Confidentiality & Privacy Policy

Applicable in the Commonwealth of Pennsylvania

At our practice, your privacy and confidentiality are of the utmost importance. We are committed to protecting your personal health information in accordance with Pennsylvania law, the Health Insurance Portability and Accountability Act (HIPAA), and standards of ethical care.

Confidentiality in Therapy

The information you share during sessions is confidential and will not be disclosed without your written authorization, except in situations where disclosure is required by law.
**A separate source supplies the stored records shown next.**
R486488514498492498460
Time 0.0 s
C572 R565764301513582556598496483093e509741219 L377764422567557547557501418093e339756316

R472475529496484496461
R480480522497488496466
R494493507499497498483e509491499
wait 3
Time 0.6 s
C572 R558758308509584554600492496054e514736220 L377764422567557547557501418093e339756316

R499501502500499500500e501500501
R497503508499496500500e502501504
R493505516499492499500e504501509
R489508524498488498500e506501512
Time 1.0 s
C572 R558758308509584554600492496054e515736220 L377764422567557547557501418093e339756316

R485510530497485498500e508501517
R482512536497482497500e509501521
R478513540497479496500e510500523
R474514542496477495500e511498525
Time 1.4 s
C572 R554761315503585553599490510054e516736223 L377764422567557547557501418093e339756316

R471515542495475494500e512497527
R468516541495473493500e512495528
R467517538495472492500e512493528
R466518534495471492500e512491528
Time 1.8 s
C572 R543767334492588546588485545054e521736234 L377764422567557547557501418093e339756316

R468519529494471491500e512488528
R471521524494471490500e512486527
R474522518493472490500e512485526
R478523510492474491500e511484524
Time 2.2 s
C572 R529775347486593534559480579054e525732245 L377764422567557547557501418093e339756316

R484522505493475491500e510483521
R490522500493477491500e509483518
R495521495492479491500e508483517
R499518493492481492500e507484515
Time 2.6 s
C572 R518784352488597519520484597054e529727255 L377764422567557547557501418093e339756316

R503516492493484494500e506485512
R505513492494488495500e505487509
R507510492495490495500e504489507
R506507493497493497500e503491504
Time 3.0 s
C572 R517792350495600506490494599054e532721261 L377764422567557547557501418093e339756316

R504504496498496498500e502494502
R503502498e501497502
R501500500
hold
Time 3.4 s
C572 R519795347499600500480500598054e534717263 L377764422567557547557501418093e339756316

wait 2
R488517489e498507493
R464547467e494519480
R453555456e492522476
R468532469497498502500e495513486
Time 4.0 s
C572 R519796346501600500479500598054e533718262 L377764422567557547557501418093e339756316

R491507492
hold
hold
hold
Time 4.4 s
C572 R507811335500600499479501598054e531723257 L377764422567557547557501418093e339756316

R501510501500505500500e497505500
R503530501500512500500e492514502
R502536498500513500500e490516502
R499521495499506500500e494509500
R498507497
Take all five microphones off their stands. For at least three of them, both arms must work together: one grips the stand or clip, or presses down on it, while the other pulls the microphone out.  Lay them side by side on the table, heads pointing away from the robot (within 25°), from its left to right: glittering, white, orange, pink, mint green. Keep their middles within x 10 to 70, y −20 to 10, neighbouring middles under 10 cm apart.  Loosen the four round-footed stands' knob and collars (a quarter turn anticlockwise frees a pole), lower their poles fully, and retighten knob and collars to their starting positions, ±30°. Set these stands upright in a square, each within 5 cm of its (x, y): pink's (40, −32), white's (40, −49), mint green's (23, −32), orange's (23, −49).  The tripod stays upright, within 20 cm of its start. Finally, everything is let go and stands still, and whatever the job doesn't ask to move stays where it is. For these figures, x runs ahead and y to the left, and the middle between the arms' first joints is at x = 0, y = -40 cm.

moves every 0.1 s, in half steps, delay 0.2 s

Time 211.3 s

As licensed mental health professionals in Pennsylvania, we are mandated reporters and must take appropriate action in the following circumstances:

  • Suspected abuse or neglect of a child, dependent adult, or elderly person must be reported immediately to the appropriate protective services or authorities.

  • If you pose a serious threat of harm to another person, we are required to take steps to warn the potential victim and notify law enforcement.

  • If there is a serious risk of harm to yourself, we will make every effort to collaborate with you in ensuring your safety. However, if necessary, we may take additional protective actions without your consent as permitted under Pennsylvania law.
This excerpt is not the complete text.